Artist and sculptor Paul Gagner is suspicious of artists who confidently tell grand narratives and act as future predictors. His project-space show titled The cut of my jib at Hashimoto Contemporary reflects the anxieties that plague and promulgate his creative process and the two states upholding it: isolation and exploration. A stylistic shapeshifter, Gagner distills his artistic anxieties succinctly into a visual work, offering wry musings on life as a creative and the eccentricity of tedious circumstances.

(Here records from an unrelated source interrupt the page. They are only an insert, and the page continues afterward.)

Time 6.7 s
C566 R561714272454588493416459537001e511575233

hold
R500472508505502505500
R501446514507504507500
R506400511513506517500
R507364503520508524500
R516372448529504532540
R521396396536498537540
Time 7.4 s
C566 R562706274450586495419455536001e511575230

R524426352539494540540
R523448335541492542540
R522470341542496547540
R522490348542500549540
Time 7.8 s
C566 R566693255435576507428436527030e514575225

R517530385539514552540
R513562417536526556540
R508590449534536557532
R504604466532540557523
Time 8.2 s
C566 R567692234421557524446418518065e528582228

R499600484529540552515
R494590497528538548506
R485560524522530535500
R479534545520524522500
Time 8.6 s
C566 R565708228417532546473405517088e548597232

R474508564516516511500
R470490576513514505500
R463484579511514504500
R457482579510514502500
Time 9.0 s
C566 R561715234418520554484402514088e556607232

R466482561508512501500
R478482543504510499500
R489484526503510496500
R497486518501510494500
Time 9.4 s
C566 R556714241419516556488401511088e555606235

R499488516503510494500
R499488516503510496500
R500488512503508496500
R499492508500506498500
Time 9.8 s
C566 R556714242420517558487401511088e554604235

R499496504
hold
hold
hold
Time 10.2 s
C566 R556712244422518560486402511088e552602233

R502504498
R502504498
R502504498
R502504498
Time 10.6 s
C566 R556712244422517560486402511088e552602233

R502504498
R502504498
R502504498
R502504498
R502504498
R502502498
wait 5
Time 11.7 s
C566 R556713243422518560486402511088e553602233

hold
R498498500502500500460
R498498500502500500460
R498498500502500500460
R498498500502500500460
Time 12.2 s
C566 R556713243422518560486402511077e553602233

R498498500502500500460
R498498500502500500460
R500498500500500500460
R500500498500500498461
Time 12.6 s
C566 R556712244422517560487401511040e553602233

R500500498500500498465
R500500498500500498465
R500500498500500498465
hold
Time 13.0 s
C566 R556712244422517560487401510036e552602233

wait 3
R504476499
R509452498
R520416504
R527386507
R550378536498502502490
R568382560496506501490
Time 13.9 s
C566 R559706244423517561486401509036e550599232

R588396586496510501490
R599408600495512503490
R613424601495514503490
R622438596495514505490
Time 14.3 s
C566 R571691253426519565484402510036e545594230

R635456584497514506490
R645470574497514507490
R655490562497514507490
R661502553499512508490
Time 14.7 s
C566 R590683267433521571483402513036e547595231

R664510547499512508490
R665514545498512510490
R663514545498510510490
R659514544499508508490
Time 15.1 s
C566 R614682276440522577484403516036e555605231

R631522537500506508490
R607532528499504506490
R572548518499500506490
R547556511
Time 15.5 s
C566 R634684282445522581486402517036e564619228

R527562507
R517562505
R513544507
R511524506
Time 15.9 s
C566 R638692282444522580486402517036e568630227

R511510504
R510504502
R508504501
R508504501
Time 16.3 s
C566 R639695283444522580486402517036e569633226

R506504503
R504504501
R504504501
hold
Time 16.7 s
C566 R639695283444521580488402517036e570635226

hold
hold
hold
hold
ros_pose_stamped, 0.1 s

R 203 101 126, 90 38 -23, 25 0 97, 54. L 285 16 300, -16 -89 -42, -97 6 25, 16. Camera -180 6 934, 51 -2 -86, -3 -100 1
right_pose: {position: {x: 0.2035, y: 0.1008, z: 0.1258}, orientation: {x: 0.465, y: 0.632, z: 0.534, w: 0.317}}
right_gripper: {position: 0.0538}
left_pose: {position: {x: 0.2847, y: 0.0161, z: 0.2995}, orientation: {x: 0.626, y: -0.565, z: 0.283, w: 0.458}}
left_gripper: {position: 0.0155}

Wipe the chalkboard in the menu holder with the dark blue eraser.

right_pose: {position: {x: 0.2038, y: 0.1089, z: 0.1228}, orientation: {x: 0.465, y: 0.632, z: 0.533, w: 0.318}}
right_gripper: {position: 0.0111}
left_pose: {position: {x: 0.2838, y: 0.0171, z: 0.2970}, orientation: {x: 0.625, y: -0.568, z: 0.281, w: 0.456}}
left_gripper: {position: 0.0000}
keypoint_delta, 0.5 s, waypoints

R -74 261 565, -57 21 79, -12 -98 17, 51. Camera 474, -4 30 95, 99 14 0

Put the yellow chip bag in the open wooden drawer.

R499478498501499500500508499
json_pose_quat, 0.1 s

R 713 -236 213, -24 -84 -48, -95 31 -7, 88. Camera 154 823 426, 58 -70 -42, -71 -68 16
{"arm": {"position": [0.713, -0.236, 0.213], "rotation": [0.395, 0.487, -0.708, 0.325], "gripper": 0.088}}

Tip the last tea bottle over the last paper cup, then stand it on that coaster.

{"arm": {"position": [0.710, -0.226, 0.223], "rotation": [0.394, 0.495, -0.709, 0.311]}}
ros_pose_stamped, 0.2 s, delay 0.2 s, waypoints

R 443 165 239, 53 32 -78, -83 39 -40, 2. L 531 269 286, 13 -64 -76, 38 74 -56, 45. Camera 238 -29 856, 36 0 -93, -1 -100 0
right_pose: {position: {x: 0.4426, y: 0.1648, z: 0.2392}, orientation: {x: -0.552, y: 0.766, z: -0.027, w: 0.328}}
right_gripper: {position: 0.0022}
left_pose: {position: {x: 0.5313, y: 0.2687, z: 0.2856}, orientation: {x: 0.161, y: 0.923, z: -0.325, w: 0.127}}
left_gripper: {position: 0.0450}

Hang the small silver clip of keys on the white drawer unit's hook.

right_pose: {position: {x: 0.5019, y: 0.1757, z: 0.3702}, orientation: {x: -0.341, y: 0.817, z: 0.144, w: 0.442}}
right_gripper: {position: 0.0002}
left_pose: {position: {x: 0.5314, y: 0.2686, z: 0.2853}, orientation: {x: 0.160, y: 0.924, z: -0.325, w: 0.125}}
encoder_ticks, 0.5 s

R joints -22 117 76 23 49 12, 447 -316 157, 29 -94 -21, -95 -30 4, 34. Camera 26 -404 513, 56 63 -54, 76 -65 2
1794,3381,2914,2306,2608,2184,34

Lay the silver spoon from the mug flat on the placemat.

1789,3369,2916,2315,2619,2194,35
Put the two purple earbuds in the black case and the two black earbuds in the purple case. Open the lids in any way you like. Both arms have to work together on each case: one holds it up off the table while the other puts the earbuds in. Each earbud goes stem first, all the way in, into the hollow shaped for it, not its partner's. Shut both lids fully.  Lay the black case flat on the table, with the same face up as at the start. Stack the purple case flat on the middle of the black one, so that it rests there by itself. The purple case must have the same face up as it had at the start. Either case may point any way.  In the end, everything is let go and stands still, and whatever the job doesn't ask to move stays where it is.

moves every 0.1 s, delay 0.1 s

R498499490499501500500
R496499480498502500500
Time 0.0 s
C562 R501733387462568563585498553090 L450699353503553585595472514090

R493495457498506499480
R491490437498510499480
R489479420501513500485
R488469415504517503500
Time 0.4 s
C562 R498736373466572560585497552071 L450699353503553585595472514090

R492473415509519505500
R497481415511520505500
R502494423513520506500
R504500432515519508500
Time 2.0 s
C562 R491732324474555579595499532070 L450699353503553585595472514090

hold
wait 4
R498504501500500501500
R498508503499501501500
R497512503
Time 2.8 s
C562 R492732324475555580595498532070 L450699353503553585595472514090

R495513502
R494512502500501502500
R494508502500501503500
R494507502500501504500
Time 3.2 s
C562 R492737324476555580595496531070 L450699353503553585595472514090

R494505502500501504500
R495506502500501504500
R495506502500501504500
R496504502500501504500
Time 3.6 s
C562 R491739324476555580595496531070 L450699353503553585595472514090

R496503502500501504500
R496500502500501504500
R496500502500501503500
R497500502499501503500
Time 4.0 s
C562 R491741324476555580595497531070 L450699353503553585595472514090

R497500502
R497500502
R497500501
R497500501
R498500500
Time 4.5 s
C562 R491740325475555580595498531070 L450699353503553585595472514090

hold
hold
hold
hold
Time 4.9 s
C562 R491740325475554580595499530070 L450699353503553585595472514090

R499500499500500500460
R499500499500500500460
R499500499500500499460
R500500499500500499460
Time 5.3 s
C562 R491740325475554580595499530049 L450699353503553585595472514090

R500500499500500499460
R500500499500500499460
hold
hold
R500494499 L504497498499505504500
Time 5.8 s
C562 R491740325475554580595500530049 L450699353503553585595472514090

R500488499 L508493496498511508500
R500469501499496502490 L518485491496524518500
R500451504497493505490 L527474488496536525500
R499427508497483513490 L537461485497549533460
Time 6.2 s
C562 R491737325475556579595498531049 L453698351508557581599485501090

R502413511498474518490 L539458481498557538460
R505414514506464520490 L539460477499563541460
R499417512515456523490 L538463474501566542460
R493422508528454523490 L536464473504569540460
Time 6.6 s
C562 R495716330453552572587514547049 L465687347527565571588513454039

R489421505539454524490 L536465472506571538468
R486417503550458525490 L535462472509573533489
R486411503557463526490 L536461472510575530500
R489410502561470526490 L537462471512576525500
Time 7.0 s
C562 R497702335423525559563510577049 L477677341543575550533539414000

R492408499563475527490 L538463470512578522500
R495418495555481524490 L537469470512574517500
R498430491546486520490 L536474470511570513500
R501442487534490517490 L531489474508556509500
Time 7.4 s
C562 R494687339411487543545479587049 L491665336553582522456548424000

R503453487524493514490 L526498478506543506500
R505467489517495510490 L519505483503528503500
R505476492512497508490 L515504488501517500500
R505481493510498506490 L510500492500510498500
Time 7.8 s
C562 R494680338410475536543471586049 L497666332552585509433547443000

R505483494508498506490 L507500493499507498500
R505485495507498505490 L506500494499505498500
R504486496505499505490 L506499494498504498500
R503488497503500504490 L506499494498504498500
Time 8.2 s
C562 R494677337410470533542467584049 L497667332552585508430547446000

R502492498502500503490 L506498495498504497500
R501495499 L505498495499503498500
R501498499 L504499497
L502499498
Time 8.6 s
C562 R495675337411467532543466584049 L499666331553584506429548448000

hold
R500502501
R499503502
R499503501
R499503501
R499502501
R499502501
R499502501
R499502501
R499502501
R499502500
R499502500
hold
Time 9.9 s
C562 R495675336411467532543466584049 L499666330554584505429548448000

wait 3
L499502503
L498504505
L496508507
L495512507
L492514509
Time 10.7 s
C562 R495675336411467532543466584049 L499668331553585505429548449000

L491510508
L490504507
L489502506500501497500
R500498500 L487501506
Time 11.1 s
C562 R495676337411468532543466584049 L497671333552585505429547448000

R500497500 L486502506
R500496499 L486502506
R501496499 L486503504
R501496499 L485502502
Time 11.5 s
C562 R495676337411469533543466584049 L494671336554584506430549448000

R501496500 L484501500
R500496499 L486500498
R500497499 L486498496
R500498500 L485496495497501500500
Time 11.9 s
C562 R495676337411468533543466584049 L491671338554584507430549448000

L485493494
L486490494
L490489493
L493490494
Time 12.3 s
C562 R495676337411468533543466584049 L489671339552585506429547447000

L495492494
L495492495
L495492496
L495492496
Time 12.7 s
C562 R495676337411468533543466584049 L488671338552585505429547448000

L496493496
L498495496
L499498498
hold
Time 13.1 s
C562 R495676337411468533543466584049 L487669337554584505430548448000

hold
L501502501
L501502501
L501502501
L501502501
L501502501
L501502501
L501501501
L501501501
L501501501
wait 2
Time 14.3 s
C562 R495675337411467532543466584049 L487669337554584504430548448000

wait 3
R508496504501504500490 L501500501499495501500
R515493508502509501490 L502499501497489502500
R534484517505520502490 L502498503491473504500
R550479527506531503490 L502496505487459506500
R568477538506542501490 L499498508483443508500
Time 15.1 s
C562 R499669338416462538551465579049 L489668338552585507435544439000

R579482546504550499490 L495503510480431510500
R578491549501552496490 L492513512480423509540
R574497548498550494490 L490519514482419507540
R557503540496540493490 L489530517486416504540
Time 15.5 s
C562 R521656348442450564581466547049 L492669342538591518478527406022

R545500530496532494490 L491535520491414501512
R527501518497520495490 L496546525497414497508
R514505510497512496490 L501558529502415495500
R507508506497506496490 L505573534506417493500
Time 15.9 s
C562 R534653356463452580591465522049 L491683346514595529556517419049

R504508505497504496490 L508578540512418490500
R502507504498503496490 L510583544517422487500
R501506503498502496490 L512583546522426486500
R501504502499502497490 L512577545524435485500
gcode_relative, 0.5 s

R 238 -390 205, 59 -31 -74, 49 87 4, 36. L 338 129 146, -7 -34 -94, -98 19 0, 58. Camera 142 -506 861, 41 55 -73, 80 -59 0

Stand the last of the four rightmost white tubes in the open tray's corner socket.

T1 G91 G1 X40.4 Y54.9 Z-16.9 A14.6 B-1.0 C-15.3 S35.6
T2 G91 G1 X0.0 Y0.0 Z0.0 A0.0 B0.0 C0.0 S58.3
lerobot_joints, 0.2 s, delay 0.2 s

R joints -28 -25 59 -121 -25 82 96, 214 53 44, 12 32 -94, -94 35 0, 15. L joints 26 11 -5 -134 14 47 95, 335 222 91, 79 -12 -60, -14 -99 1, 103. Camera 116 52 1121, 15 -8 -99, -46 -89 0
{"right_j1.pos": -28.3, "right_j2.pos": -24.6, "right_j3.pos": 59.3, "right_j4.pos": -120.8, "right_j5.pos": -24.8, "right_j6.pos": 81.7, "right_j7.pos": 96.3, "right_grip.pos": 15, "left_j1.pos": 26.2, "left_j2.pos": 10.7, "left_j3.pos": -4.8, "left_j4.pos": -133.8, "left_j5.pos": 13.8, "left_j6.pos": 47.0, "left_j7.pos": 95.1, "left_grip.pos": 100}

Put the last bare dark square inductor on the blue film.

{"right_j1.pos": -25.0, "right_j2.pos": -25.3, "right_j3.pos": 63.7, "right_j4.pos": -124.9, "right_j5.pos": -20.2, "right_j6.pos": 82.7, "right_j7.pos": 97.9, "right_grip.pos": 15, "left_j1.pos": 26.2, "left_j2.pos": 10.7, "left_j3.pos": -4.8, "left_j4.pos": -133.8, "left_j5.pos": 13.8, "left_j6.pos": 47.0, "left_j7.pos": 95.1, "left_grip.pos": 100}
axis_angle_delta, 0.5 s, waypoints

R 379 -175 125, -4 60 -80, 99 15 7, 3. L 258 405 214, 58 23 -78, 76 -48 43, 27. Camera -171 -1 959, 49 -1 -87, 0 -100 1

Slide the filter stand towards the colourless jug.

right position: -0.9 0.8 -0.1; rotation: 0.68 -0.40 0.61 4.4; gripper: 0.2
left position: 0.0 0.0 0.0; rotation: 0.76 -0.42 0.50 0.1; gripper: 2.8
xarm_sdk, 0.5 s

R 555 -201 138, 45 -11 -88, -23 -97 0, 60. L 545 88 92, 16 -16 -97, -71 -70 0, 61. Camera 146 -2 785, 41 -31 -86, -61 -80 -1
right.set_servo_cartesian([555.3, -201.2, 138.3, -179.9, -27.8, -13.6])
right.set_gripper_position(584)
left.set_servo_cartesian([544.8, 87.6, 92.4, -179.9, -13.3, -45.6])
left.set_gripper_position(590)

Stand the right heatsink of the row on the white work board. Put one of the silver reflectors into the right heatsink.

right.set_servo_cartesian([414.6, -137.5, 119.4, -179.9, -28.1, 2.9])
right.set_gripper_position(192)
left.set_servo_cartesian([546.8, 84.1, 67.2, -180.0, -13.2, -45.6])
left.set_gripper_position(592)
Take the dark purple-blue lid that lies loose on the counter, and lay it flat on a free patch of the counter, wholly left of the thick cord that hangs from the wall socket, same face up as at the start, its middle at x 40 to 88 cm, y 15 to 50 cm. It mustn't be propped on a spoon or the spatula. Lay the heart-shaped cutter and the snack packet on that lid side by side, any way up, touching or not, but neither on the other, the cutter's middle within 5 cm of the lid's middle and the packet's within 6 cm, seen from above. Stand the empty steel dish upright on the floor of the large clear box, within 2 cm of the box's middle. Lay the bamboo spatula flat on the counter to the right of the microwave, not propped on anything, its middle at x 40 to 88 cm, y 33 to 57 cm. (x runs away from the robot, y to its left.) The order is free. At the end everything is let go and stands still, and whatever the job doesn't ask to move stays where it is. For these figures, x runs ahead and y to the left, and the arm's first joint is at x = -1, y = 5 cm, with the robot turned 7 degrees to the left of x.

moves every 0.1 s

Never one to be self-serious in his intro- and extrospection, Gagner inserts humor and absurdity into traditional painting forms like the still life, the self-portrait, and the landscape, making fun of the artist as a lone discoverer. Plein air painting on Mars shows an astronaut painting a pink and purple Martian landscape, poking fun at an artistic final frontier, or the race to be the first depicting something new, extraordinary, out of this world. I spy keeps the subject and viewer on Earth, showing a single eyeball snaking through a spiral telescope to view a spider on its web. The explorer surpasses all the other bugs on the telescope’s surface, emphasizing the lengths one might go to discover something observable by the naked eye—something already in plain sight.
Drawing attention to his anxieties around artmaking, the exhibition features a wide range of styles and subject matter, as though Gagner is multiple different artists. “I’m not interested in making ‘Paul Gagner paintings’”, he writes. “Instead, I try to pour everything into each one of my paintings as if I've never done this before”. This eclectic group of artworks showcases Gagner’s tumultuous identity as an artist, asking the viewer to assess the cut of his jib.
Paul Gagner was born in 1976 in rural Wisconsin. Currently, he is based in Brooklyn, New York. Gagner received my BFA from the School of Visual Arts in 2005, and his MFA from Brooklyn College in 2009. He has exhibited nationally and internationally. He loves coffee, beer, and ketchup. He loathes spiders, sneezing, and fanny packs.